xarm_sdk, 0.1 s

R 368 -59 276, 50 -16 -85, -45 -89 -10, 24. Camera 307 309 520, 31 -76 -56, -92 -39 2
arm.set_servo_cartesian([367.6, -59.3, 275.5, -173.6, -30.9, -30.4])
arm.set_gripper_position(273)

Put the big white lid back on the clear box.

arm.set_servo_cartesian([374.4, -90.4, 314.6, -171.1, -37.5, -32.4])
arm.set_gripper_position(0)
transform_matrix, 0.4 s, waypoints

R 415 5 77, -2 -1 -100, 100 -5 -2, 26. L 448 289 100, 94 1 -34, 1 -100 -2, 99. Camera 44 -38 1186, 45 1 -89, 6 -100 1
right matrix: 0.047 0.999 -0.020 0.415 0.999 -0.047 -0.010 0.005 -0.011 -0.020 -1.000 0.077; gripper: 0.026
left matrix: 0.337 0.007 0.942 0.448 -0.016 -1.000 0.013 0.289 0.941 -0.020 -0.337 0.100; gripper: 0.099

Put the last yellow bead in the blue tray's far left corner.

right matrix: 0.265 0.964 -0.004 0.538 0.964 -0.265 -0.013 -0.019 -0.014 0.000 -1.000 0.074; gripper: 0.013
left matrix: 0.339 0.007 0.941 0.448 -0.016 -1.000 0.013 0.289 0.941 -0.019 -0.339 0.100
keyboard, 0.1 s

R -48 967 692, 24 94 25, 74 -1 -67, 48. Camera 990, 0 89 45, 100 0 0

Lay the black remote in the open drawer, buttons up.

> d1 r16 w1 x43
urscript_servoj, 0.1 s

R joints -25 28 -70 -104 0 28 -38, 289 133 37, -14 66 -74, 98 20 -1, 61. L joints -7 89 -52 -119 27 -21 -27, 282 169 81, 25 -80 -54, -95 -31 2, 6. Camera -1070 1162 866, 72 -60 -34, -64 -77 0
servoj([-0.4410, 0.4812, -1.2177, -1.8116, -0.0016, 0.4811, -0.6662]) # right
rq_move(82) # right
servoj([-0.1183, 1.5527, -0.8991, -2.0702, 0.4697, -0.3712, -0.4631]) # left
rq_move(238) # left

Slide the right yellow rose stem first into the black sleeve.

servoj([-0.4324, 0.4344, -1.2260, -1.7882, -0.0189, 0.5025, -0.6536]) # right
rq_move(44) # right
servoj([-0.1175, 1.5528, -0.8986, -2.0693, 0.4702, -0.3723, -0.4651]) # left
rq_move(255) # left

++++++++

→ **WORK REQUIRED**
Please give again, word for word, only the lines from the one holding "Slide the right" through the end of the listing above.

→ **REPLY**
Slide the right yellow rose stem first into the black sleeve.

servoj([-0.4324, 0.4344, -1.2260, -1.7882, -0.0189, 0.5025, -0.6536]) # right
rq_move(44) # right
servoj([-0.1175, 1.5528, -0.8986, -2.0693, 0.4702, -0.3723, -0.4651]) # left
rq_move(255) # left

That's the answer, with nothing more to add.